Now that we have a rule set for Connect Four, we need to create an environment for the agent to interact with. The environment is a class which implements the necessary methods required by the Gymnasium Env class. These methods include reset (to bring the board and playing environment to an initial state) and step (to take an action and return the new state, reward, and whether the game is over).

During the initialization of the environment, we also create an observation space and an action space. The observation space is the state of the environment (our 6x7 Connect Four board), and the action space are the possible actions the agent can take - in this case, the columns in which the agent can drop a piece (a discreet set of values between 0 and 6).

Show the code
import gymnasium as gym
from gymnasium import spaces
import numpy as np
import random


class ConnectFourEnv(gym.Env):
    def __init__(self):
        super(ConnectFourEnv, self).__init__()
        self.action_space = spaces.Discrete(COLUMN_COUNT)
        # The board is 6x7 with values: 0 (empty), 1 (agent), 2 (computer)
        self.observation_space = spaces.Box(
            low=0, high=2, shape=(ROW_COUNT, COLUMN_COUNT), dtype=np.int8
        )
        self.reset()

    def reset(self, seed=None, options=None):
        # If self.board exists, copy it to self.last_board
        if hasattr(self, "board"):
            self.last_board = self.board.copy()
        self.board = np.zeros((ROW_COUNT, COLUMN_COUNT), dtype=np.int8)
        self.done = False
        return self.board.copy(), {}

    def seed(self, seed=None):
        self.random = random.Random(seed)
        return [seed]

    def step(self, action):
        if not is_valid_location(self.board, action):
            # Return invalid move penalty
            return self.board.copy(), -10, True, False, {"error": "Invalid move"}

        # Check if board is full
        if is_board_full(self.board):
            return self.board.copy(), 0, True, False, {}

        # Agent's move (piece = 1)
        row = get_next_open_row(self.board, action)
        drop_piece(self.board, row, action, 1)
        if check_win(self.board, 1):
            return self.board.copy(), 1, True, False, {"winner": 1}

        # Adversary's move (piece = 2)
        comp_action = adversary_move(self.board, self.random)
        if comp_action is not None:
            row = get_next_open_row(self.board, comp_action)
            drop_piece(self.board, row, comp_action, 2)
            if check_win(self.board, 2):
                return self.board.copy(), -1, True, False, {"winner": 2}

        # No win or board full, continue the game.
        return self.board.copy(), 0, False, False, {}

    def render(self, mode="human"):
        pass

You will notice the step method returns a tuple of five values: the new state (the Connect Four board), the reward, if we have reached a terminal state, a truncation flag (which we will not use), and a dictionary of additional information (which we will also not use). For example, when the adversary moves and wins, we return a reward of -1, and the game is over (return self.board.copy(), -1, True, False, {"winner": 2}).

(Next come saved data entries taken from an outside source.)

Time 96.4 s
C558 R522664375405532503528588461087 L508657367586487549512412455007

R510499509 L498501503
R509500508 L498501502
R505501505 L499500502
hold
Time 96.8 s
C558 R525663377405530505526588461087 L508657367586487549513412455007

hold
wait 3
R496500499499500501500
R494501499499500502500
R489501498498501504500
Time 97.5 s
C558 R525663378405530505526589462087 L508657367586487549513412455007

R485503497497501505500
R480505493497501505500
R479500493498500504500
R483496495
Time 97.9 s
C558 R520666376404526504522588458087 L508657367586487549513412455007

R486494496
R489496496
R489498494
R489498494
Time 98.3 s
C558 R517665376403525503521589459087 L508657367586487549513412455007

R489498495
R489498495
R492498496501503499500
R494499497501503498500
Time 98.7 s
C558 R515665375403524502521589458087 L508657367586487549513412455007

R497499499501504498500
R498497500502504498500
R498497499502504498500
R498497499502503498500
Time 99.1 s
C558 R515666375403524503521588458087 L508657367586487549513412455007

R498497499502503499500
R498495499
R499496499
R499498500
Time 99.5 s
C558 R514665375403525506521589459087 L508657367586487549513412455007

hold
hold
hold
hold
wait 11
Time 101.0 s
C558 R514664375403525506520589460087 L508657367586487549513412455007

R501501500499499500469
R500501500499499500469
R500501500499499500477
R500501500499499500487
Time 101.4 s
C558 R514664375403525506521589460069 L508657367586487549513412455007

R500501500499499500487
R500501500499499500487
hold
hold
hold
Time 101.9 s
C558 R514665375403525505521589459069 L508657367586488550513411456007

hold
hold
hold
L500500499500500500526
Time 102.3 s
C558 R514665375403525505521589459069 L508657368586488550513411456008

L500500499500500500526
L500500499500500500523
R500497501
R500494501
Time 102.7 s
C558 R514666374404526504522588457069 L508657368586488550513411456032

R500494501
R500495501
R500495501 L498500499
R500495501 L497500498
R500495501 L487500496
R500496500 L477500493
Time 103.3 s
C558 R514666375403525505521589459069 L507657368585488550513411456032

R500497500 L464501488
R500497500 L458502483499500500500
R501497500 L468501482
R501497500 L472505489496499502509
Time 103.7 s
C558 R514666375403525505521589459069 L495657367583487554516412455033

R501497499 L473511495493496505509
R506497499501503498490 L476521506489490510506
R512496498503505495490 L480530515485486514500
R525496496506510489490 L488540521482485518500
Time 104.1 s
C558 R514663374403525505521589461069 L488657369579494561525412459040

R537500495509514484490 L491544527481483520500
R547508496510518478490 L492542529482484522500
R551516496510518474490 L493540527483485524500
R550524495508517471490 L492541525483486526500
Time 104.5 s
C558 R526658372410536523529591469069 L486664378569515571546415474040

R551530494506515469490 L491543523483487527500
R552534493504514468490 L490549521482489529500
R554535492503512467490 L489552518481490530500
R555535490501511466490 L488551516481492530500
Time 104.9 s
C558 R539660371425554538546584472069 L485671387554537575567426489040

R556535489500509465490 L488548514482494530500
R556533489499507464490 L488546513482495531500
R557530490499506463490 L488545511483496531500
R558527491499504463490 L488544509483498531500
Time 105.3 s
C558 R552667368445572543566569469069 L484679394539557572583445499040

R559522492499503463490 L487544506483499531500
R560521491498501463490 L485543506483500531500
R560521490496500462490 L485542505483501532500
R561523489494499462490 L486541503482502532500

step also takes an action as an argument, which in our case is the column the agent wants to drop a piece into. Through RL it will learn to maximize the reward it receives by taking the best action in a given state.

Rewards in our environment are:

  • +1 if the agent takes an action that leads to a win.
  • -1 if the agent takes an action that leads to a loss.
  • 0 if the agent takes an action that leads to a draw, or if the game is not over.
  • -10 if the agent takes an action that leads to an invalid move.

Remember that the agent does not know the rules of the game, it learns solely by interacting with the environment.

About Rewards

Rewards are a crucial part of reinforcement learning. They are used to guide the agent towards the desired behavior. In essence, rewards serve as the primary feedback mechanism that informs the agent whether its actions lead to favorable outcomes. Without a well-defined reward signal, an agent has no basis for discerning which behaviors are beneficial, making it nearly impossible to learn or optimize performance.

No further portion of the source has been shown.